Auschwitz? – Genial!

Auch in dem famosen Film »Der Namen der Leute« (Regie: Michel Leclerc) geht es um das multikulturelle Leben im Paris von heute. Und auch hier wird das Register der Komödie bedient, um ernste Themen in den Griff zu kriegen. Der Film handelt nämlich vom Traumawettstreit eines ungleichen Paars. Sie hat algerische Wurzeln, wurde als Kind vom Klavierlehrer missbraucht und parodiert nun den Freudomarxismus, indem sie mit »Faschos« vögelt, um diese politisch umzudrehen. Er ist Vogelgrippenspezialist und Enkel von Holocaust-Opfern. Beide, und das macht einen Teil der Komik des Films aus, leiden darunter, dass sie nicht mehr so leiden und leben können wie ihre Vorfahren. Der verschwiegene Arthur fühlt beim besten Willen zum Leid nichts Tragisch-Jüdisches mehr in seiner Mittelschichtexistenz. Die aufgedrehte Bahia kann sich trotz redlichem Bemühen nicht als die Fremde im eigenen Land gebärden, die sie gern wäre oder vielleicht nur für andere gern darstellen würde. Einmal sagt Bahia, fast eifersüchtig auf die leidvolle Geschichte des Anderen: »Auschwitz? Das ist doch genial!« Jetzt fragen wir uns natürlich: Dürfen wir über so etwas lachen bzw. wieso können wir gar nicht anders? Und warum macht uns das kein schlechtes Gewissen?

Vielleicht liegt es am Genrewechsel von der Tragödie zur Komödie. Der Wiener Philosoph Robert Pfaller bricht in seinem aktuellen Buch »Wofür es sich zu leben lohnt« jedenfalls eine Lanze für die produktiven Missverständnisse, die das Komische anfeuern (und die er scharf von der heutigen Spaßkultur trennt, die im Unterschied zur erhellenden Komödie keinen Wahrheitsanspruch mehr erhebt). Wichtig ist dabei der Wechsel der Blickperspektive: Komisch ist man laut Pfaller immer für andere. Heroisch leiden kann man auch in seinem narzisstischen Gefängnis.
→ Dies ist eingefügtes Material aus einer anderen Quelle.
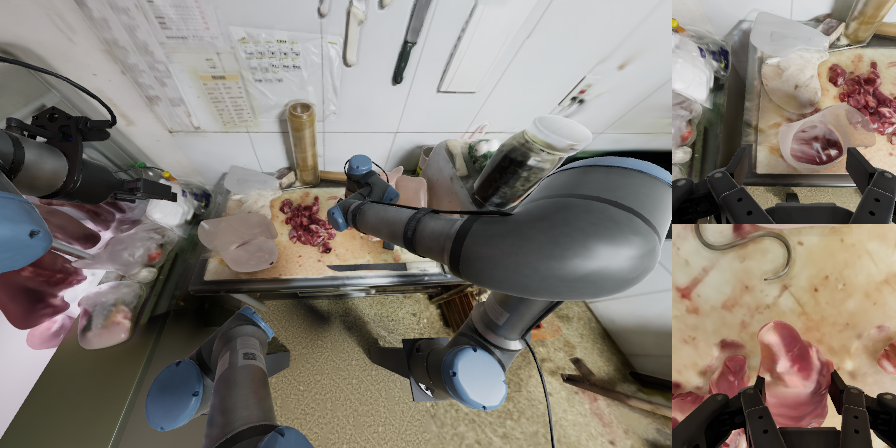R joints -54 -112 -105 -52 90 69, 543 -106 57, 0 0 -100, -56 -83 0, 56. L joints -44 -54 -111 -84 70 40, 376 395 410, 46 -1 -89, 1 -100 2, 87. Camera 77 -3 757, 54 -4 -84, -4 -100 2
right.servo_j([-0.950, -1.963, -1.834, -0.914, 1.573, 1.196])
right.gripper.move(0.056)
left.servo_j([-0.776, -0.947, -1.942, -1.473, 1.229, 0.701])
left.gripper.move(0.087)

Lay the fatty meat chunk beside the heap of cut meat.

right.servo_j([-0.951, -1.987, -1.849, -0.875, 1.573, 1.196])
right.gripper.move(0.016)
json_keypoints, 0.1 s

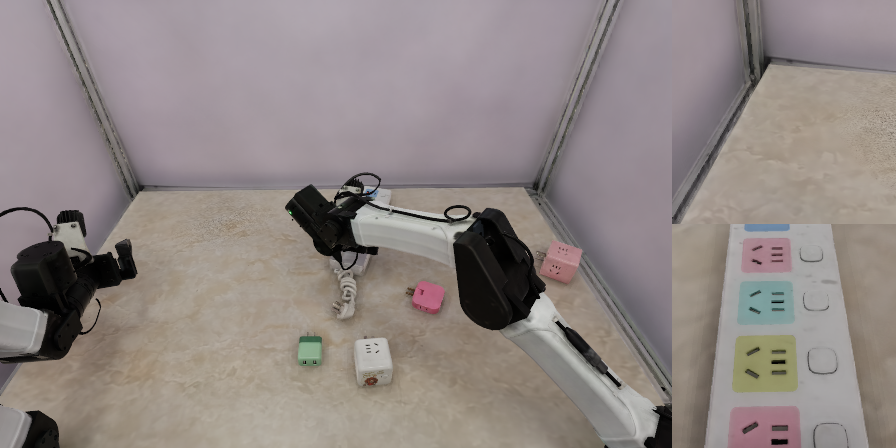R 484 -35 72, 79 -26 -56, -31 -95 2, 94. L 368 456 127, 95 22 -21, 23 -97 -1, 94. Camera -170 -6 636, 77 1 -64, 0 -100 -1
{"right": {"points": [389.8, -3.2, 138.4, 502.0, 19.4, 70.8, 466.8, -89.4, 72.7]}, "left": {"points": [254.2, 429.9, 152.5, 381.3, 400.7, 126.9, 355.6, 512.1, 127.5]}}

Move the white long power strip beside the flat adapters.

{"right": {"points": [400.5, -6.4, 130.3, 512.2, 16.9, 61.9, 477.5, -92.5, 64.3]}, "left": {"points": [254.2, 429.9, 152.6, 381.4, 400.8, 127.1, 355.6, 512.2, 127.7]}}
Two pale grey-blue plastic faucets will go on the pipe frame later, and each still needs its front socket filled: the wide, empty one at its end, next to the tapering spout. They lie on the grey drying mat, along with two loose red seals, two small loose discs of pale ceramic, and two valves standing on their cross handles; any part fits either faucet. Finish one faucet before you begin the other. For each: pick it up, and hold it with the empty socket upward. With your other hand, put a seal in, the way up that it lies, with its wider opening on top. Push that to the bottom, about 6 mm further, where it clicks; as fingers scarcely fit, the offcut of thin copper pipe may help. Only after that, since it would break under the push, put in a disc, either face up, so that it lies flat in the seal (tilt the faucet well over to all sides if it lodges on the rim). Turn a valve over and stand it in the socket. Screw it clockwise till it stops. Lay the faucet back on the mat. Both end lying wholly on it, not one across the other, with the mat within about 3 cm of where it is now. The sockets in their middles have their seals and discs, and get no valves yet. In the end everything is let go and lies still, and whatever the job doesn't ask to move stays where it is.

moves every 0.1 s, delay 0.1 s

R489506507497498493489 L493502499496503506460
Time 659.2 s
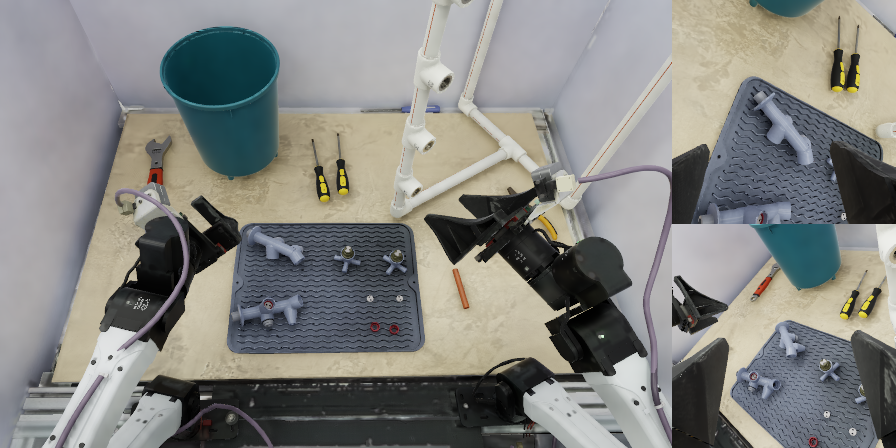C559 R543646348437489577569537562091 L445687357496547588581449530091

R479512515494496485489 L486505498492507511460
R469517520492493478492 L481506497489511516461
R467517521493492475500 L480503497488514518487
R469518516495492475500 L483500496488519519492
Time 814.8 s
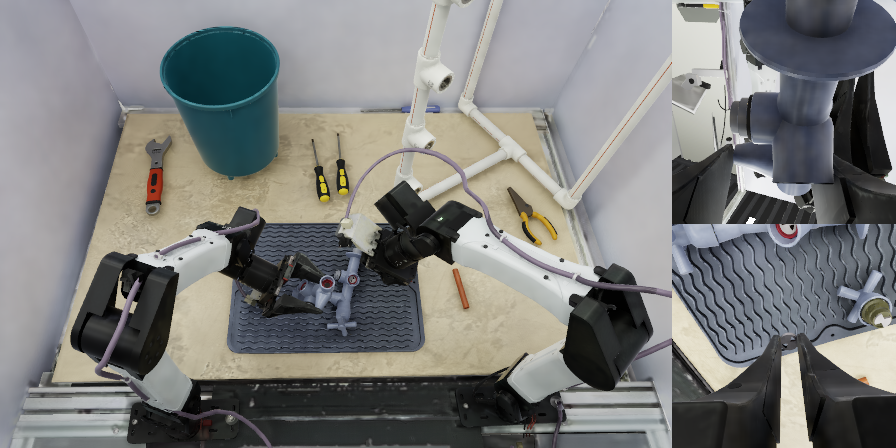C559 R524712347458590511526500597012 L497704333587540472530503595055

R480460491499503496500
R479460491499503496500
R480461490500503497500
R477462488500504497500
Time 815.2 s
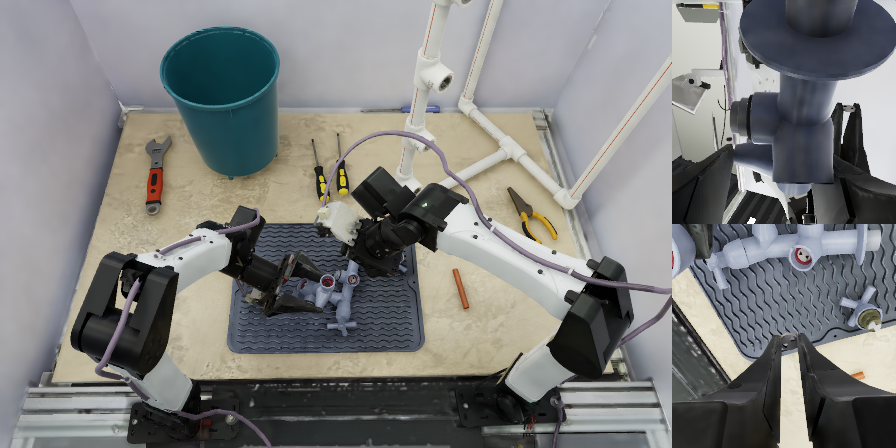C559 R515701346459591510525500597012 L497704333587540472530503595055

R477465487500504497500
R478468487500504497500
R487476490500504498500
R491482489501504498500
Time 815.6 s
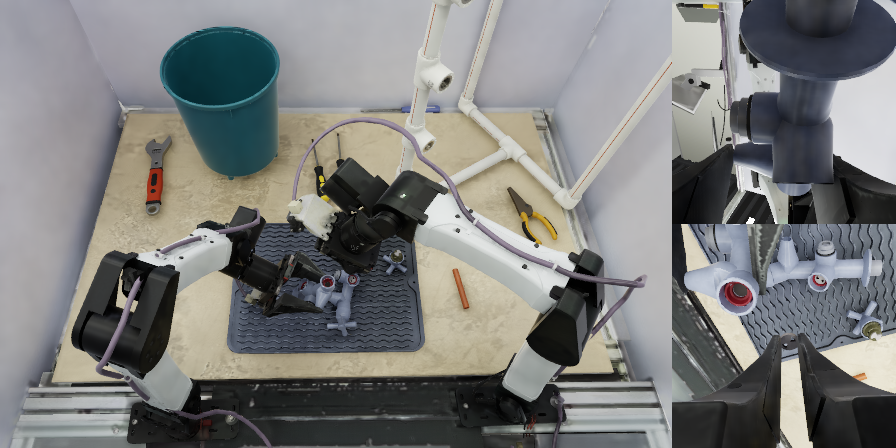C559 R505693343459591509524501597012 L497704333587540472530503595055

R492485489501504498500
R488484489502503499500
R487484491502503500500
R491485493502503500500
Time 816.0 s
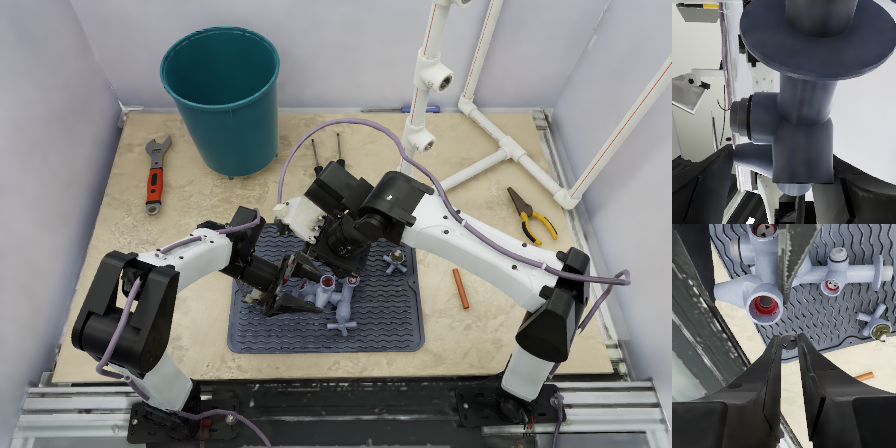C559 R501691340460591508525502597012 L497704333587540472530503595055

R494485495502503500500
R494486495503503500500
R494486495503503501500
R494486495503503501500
Die erkenntnistheoretische Pointe, auf die Pfaller hinaus will, lautet: Der Idealismus der Tragödie redet uns ein, dass wir freier sind, als uns bewusst ist. Wir müssten nur die gesellschaftlich aufoktroyierten Masken abwerfen und als diejenigen handeln, die wir angeblich im Innersten sind. Die Tragödie kreist so um die Selbstachtung und Selbstbeobachtung des Menschen und verfehlt das Soziale. Der Materialismus der Komödie sieht das hingegen genau umgekehrt. Er sagt: Wir sind nur das, was die anderen glauben – und nicht das, wofür wir uns halten. Wir sind also nicht so frei, wie wir uns einbilden. Wir sind marionettenhafte Sinnverfehler. Und deshalb tanzen wir wohl auch so, wie wir tanzen.